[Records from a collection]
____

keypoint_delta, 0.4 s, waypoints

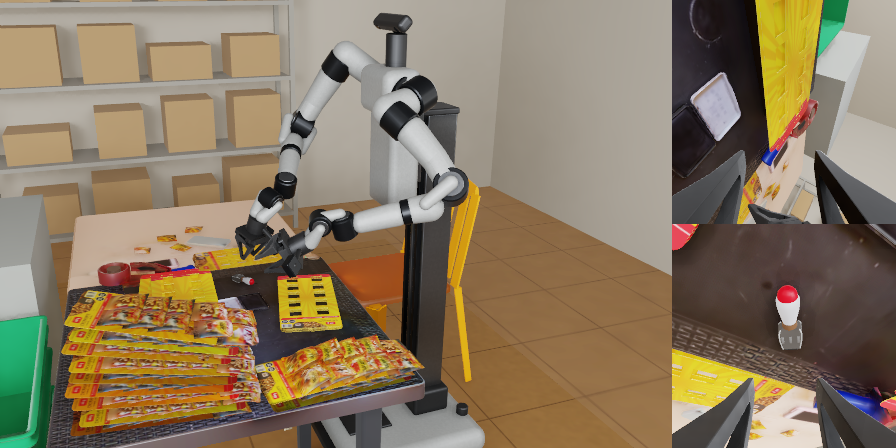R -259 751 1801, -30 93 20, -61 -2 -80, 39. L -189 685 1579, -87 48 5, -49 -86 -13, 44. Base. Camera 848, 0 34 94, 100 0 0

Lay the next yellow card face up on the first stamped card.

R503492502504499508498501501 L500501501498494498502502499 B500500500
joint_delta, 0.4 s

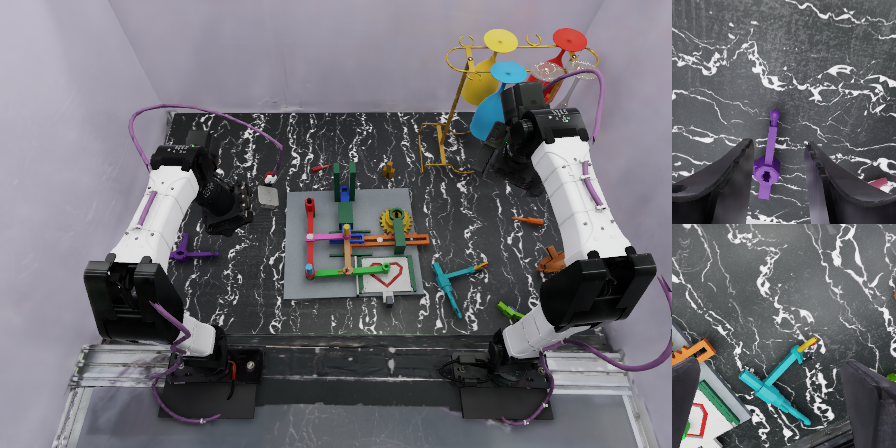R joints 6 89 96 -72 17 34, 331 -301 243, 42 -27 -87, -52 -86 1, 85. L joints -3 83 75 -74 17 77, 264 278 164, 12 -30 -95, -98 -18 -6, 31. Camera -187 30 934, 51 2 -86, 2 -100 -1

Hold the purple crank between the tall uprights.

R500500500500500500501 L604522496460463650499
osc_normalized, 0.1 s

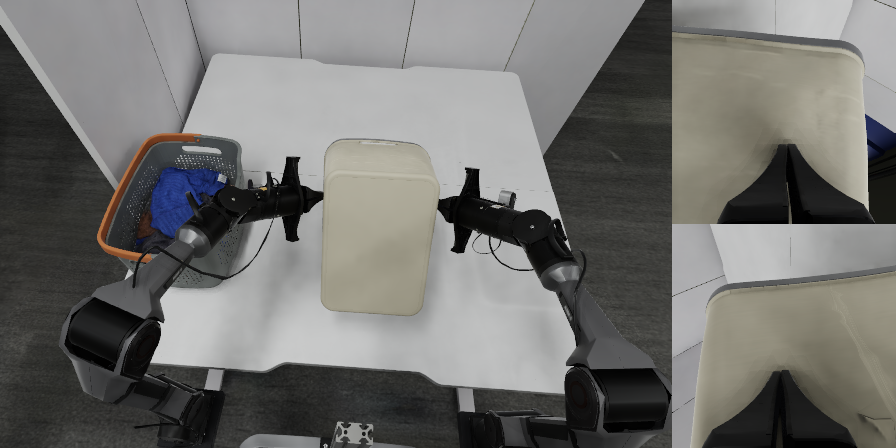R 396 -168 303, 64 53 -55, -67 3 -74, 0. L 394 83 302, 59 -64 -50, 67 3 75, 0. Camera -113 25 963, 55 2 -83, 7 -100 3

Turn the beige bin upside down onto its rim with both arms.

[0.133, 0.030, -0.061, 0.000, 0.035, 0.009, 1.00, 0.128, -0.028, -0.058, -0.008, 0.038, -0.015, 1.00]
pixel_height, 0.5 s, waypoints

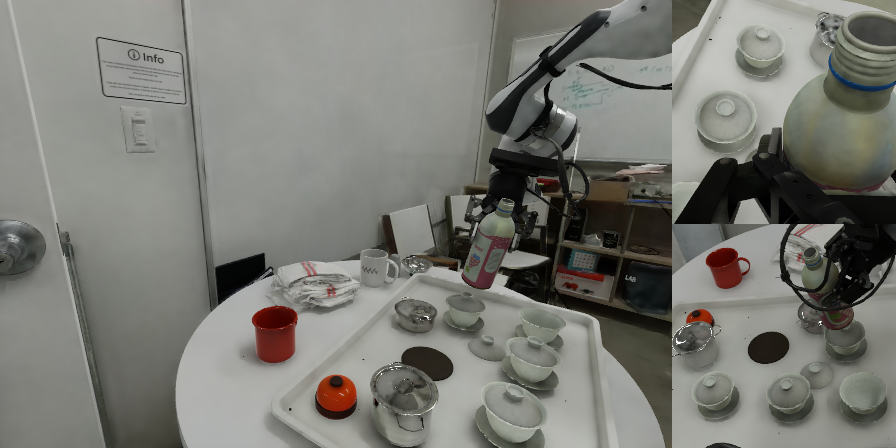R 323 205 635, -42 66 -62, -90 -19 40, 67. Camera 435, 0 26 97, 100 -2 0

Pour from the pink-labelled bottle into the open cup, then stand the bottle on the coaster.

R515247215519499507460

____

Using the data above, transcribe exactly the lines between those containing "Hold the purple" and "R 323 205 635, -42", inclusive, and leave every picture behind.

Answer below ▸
Hold the purple crank between the tall uprights.

R500500500500500500501 L604522496460463650499
osc_normalized, 0.1 s

R 396 -168 303, 64 53 -55, -67 3 -74, 0. L 394 83 302, 59 -64 -50, 67 3 75, 0. Camera -113 25 963, 55 2 -83, 7 -100 3

Turn the beige bin upside down onto its rim with both arms.

[0.133, 0.030, -0.061, 0.000, 0.035, 0.009, 1.00, 0.128, -0.028, -0.058, -0.008, 0.038, -0.015, 1.00]
pixel_height, 0.5 s, waypoints

R 323 205 635, -42 66 -62, -90 -19 40, 67. Camera 435, 0 26 97, 100 -2 0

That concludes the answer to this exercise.